INSERT INTO #SourceDataset

VALUES

(555,   'Weekly',                   'FT',   'StoreHouse1',    'RIC',    100,    19, 'WQ',   'FG',   '3/28/2021'),
(555,   'WeeklyOptional',           'PT',   'StoreHouse2',    'RIC',    100,    19, 'WQ',   'FG',   '3/29/2021'),
(555,   'Weekly',                   'FT',   'StoreHouse1',    'RIC',    100,    19, 'WQ',   'FG',   '3/30/2021'),
(555,   'Weekly',                   'FT',   'StoreHouse1',    'RIC',    100,    19, 'WQ',   'FG',   '3/31/2021'),
(555,   'Weekly',                   'FT',   'StoreHouse1',    'RIC',    100,    19, 'WQ',   'FG',   '4/1/2021'),
(555,   'Weekly',                   'FT',   'StoreHouse1',    'RIC',    40, 23, 'BB',   'MA',   '4/2/2021'),
(555,   'Weekly',                   'FT',   'StoreHouse1',    'RIC',    25, 24, 'CV',   'RU',   '4/2/2021'),
(555,   'Weekly',                   'FT',   'StoreHouse1',    'RIC',    35, 25, 'FJ',   'BN',   '4/2/2021'),
(555,   'Weekly',                   'FT',   'StoreHouse1',    'RIC',    40, 23, 'BB',   'MA',   '4/3/2021'),
(555,   'Weekly',                   'FT',   'StoreHouse1',    'RIC',    25, 24, 'CV',   'RU',   '4/3/2021'),
(555,   'Weekly',                   'FT',   'StoreHouse1',    'RIC',    35, 25, 'FJ',   'BN',   '4/3/2021'),
(555,   'Weekly-NonOptional',           'FT',   'StoreHouse156',  'RIC',    33, 23, 'BB',   'MA',   '4/4/2021'),
(555,   'Weekly-NonOptional',           'FT',   'StoreHouse156',  'RIC',    33, 24, 'CV',   'RU',   '4/4/2021'),
(555,   'Weekly-NonOptional',           'FT',   'StoreHouse156',  'RIC',    34, 25, 'FJ',   'BN',   '4/4/2021'),
(555,   'Weekly',                   'FT',   'StoreHouse1',    'RIC',    40, 23, 'BB',   'MA',   '4/5/2021'),
(555,   'Weekly',                   'FT',   'StoreHouse1',    'RIC',    25, 24, 'CV',   'RU',   '4/5/2021'),
(555,   'Weekly',                   'FT',   'StoreHouse1',    'RIC',    35, 25, 'FJ',   'BN',   '4/5/2021')

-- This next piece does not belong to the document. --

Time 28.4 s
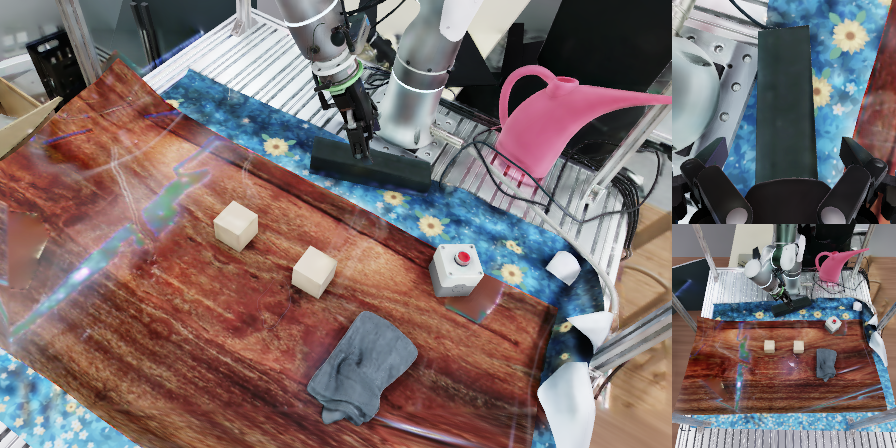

--- for Employee ID = 555 ---

SELECT *
FROM #SourceDataset
ORDER BY EmployeeId, EverySingleCalendarDate

---------------------------------------------------

Goal: I am trying to track how an employee attained 100 % Percentage Score over a period of time, and develop groups to display this information, with a new MinDate and MaxDate column, to show the range of dates for which a group existed. There is no gap in the calendar days for any employee, in the time period mentioned here (Mar 28, 2021 - Apr 5, 2021).

A note on the source dataset:

An employee may attain 100 % Percentage Score in one row for a given calendar day, with one unique value each, under each column - Center, Function, Department. Alternately she may attain 100 % Percentage Score on another calendar day, with different combinations of these 3 columns - Center, Function, Department - in multiple rows, with splits in Percentage Scores (say, 40 25 35 in three rows (or) 50 50 in two rows), which will add up to 100 % for that calendar day. See example queries on the source dataset to get an idea as to what I mean.

The source dataset has been developed in such a way that - every calendar day must account for 100 % for any employee, and there is NO gap in the calendar days. And for an employee, the change for these 4 columns (PayGroupName, PayTypeName, SiteName, Region) happen only at the calendar day level, NOT at the level of PercentageScore column or at the level of Center, Function, Department columns.

Example:

SELECT *
FROM #SourceDataset
WHERE EmployeeId = 111
AND EverySingleCalendarDate = '2021-03-28'
--100 % Percentage Score in one row--

SELECT *
FROM #SourceDataset
WHERE EmployeeId = 111
AND EverySingleCalendarDate = '2021-04-02'
--100 % Percentage Score in two rows (50   50)--

SELECT *
FROM #SourceDataset
WHERE EmployeeId = 555
AND EverySingleCalendarDate = '2021-04-02'
--100 % Percentage Score in three rows (40   25   35)--

My goal is to track every employee on how she attains 100 % Percentage Score over a period of time - from Mar 28 to Apr 5, with data available for ALL my 5 employees on ALL these days, with no gap in the calendar days in the source dataset.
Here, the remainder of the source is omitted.